First up: Soldiers in Iraq, particularly female soldiers, are going off and getting cosmetic surgery without permission, according to this interesting blog post. (The source is actually a military site with ads like "Imagine...No Liberals!" so caution is advised). Anyway, these unauthorized surgeries are becoming more popular because troops are getting paid more now than they used to, and medical procedures over there are cheap.
Apparently military folks are getting breast augmentation, nose jobs, liposuction and tummy tucks, which are sometimes botched by unqualified doctors! Crabby knows the first thing she'd think of doing if sent off to a foreign land to fight a bloody war is go get elective cosmetic surgery. How 'bout you? But unfortunately, troops are ending up sidelined from duty for extended periods when they should be off doing soldiery things instead.

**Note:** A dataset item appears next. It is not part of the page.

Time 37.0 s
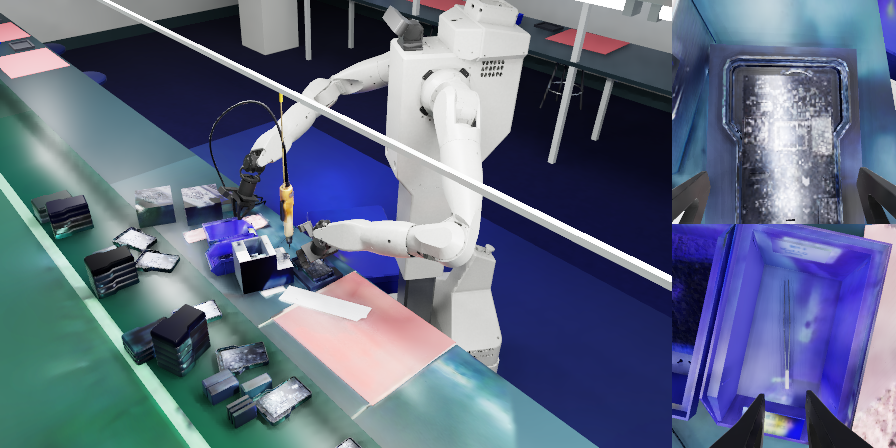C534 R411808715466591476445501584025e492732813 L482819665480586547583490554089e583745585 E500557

And via Healthbolt, always a favorite source of amusing but educational health items: A speed-dating study out of Indiana University came to this conclusion: men look for beauty in assessing potential partners, while women seek wealth and financial security. Shocking, declares Cranky Fitness, just shocking!
The study also found that women were pickier than men. While men on average wanted to see about one out of two of the women again, the women wanted to meet only a third of the men. (The article didn't say which third--lets just be tasteful and assume the top third, from the chest up.)

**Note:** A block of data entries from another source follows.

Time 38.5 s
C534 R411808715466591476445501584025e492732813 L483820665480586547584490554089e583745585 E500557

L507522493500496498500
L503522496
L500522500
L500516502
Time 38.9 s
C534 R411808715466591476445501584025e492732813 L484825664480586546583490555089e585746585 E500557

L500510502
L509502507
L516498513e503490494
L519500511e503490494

And now a weird, too-small-to-be-useful, but intriguing study of Poets and Suicide, brought to Cranky Fitness by PsyBlog, a thoughtful psychology blog that Crabby somehow hadn't come across before. The study (which can be found here) used a computer program to analyze the text of 300 poems written by 20 different poets, half of whom eventually committed suicide. What sort of differences did they find in their poems?
Suicidal poets were not more likely to use words associated with negative emotions or mention death than the non-suicidal poets. However, they were more likely to use the first-person singular (I, me, my) than non-suicidal poets. And suicidal poets focused on sex more than non-suicidal poets.
So: "There once was a man from Nantucket..." was simply a cry for help? (Note: Crabby did not even realize there was a non-obscene version of this limerick, but apparently it all started off quite innocently!)
Now we make the leap from Surgery, Sex, and Death... to Fitness! But at least it's not Boring Old Normal Fitness.
So Kelly from Fitness Fixation, whom Crabby already adores, wrote a very funny post recently about blogging and swearing. (Her Mom even pipes up in the Comments; it's really cute). However, Crabby couldn't quite figure out how to sell that as health-related. But it turns out Kelly has another great post over at That'sfit in which she tells us How to Get Fit by Slinging Your Beloved Family Members Around Like Human Barbells! Now THAT is fitness related, so we're good! (And actually, the post contains some really smart ideas about exercising with your kids).
But here's where it starts to get weirder, because, well, Crabby doesn't have any kids so she was googling around looking for instructions on how to use one's pets as barbells. (Not for real! Just to find a funny picture, she swears).
Alas, no funny (free) pictures, but she did find some weird animal exercise stuff! She'll spare you the rest of them but she'll leave you with this bit of strangeness: (Warning: you may want to Turn Down Your Sound because this contains annoying music).
Crabby has NO idea what to make of that.
Anyway, she hopes you all have a great weekend! Crabby may stop by the blog and post something inconsequential, or she may go outside instead and play in the sunshine!
UPDATE: Well, Crabby was playing in the sunshine, but she returned home from her exciting adventures to discover her Feed was Suddenly Invalid! Crabby needs to feel Validated as much and as often as possible--so to be told that she now has Zero subscribers was a bit of a shock. She's going to Monkey Around with this post and see if perhaps the embedded YouTube video destroyed her feed, since that's the only thing unusual about it. She'll replace it with a link and see if that helps.